This feature should only be enabled if the whole system supports HACDBS, so 
once one cpu succeeds in request_percpu_irq() every other one should 
succeed as well.

> > +#else
> > +#define hacdbs_acpi_get_irq() (-ENXIO)
> > +#endif
> > +
> > +void __init kvm_hacdbs_init(void)
> > +{
> > +	int irq;
> > +
> > +	/* FEAT_HACDBS is only supported if Linux runs in EL2 (VHE) */
> > +	if (!system_supports_hacdbs() || !is_kernel_in_hyp_mode())
> > +		return;
> > +
> > +	irq = hacdbs_acpi_get_irq();
> > +	if (irq < 0)
> > +		return;
> > +
> > +	if (request_percpu_irq(irq, hacdbsirq_handler, "HACDBSIRQ", &hacdbs_pcp) < 0)
> > +		return;
> 
> [Severity: High]
> If request_percpu_irq() or hacdbs_acpi_get_irq() fails, the function returns
> early. Is there a global flag that needs to be unset to tell KVM that HACDBS
> hardware cleaning is unavailable?

The availability is tracked by hacdbsirq variable. Once it's set, it means 
the whole system supports hacdbs, and the IRQ is available.


> 
> If KVM later assumes hardware support is available and calls
> dirty_bit_clear() unconditionally, it might set the software status to
> HACDBS_RUNNING and wait in a wfi() loop. Since the IRQ is disabled or
> unmapped, the handler would never fire, resulting in a host hang.
>
> 
> Additionally, I have a few questions regarding the implementation of
> dirty_bit_clear() and hacdbs_start(), which appear to interact with the
> features introduced in this patch:
> 
> [Severity: High]
> In dirty_bit_clear(), is an isb() required after the write to HCR_EL2?
>

No, and __load_stage2 will do that anyway if needed, as it also sets 
registers. Also, it's done at the end of hacdbs_start()
 
> dirty_bit_clear() {
>     ...
>     write_sysreg(hcr_el2 | HCR_EL2_VM, HCR_EL2);
>     __load_stage2(&kvm->arch.mmu);
>     ...
> }
> 
> Similarly, in hacdbs_start(), is an isb() required after writing to
> SYS_HACDBSCONS_EL2?
> 

it's done at the end of hacdbs_start.

> hacdbs_start() {
>     ...
>     sysreg_clear_set_s(SYS_HACDBSCONS_EL2,
>                        HACDBSCONS_EL2_ERR_REASON | HACDBSCONS_EL2_INDEX, 0);
> 
>     br = (virt_to_phys(hw_entries) & HACDBSBR_EL2_BADDR_MASK) |
>     ...
> }
> 
> The ARM64 subsystem guidelines indicate that writes to control-plane system
> registers must be followed by an isb() as the very next instruction to
> ensure subsequent instructions do not execute with an architecturally
> undefined pipeline state.
> 

Those intructions are unrelated between themselves, the one at the end of 
hacdbs_start() should be enough.

> [Severity: Critical]
> Does the wfi() loop in dirty_bit_clear() contain a check-then-sleep race
> condition?
> 
> dirty_bit_clear() {
>     ...
>     do {
>         wfi();
>     } while (this_cpu_read(hacdbs_pcp.status) == HACDBS_RUNNING);
>     ...
> }
> 
> Although preemption is disabled, local interrupts are not disabled during this
> check. If the hardware interrupt fires after the condition is checked but
> before the wfi() executes, the CPU could service the interrupt, update the
> status to HACDBS_IDLE, return, and then execute wfi(). The CPU would then
> sleep indefinitely, causing a host hard lockup.

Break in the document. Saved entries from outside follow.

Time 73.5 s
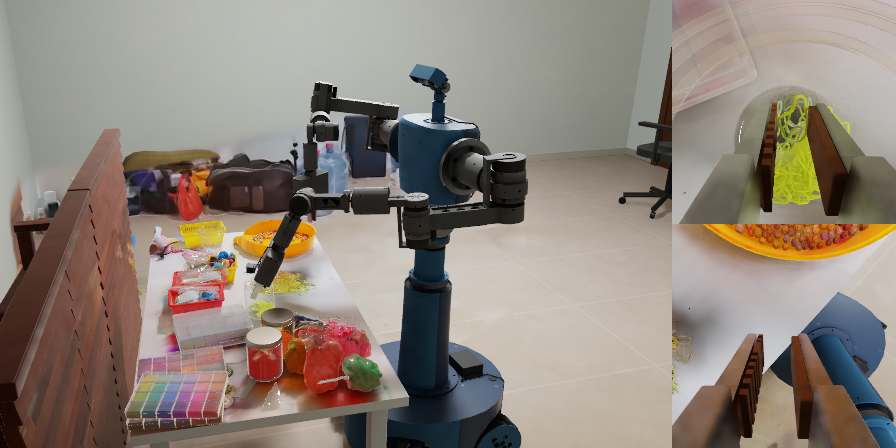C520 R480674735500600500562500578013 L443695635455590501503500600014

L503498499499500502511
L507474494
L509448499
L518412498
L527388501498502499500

Until the next interrupt, though. Very unlikely, but possible.

Maybe a WFIT (timeout), then?

> 
> [Severity: High]
> In hacdbs_start(), is a memory barrier like `dmb ish` required before starting
> the hardware engine?
> 
> hacdbs_start() {
>     ...
>     if (size_b < size_p2)
>         hw_entries[size] = HDBSS_ENTRY_VALID | HDBSS_ENTRY_TTWL_RESV;
>     ...
>     write_sysreg_s(br, SYS_HACDBSBR_EL2);
>     isb();
> }
> 
> A sentinel stop entry is written to the memory buffer before writing to
> SYS_HACDBSBR_EL2 to enable the engine. Since system register writes are not
> inherently ordered with respect to memory stores, the hardware engine might
> begin reading before the stop entry is visible in coherent memory.
> 

And that could mean possibly running though entries that are not supposed 
to be valid, but could be because we are talking about random data.
So we need to make sure the write buffer is clear before setting the 
register.

Thanks
Leo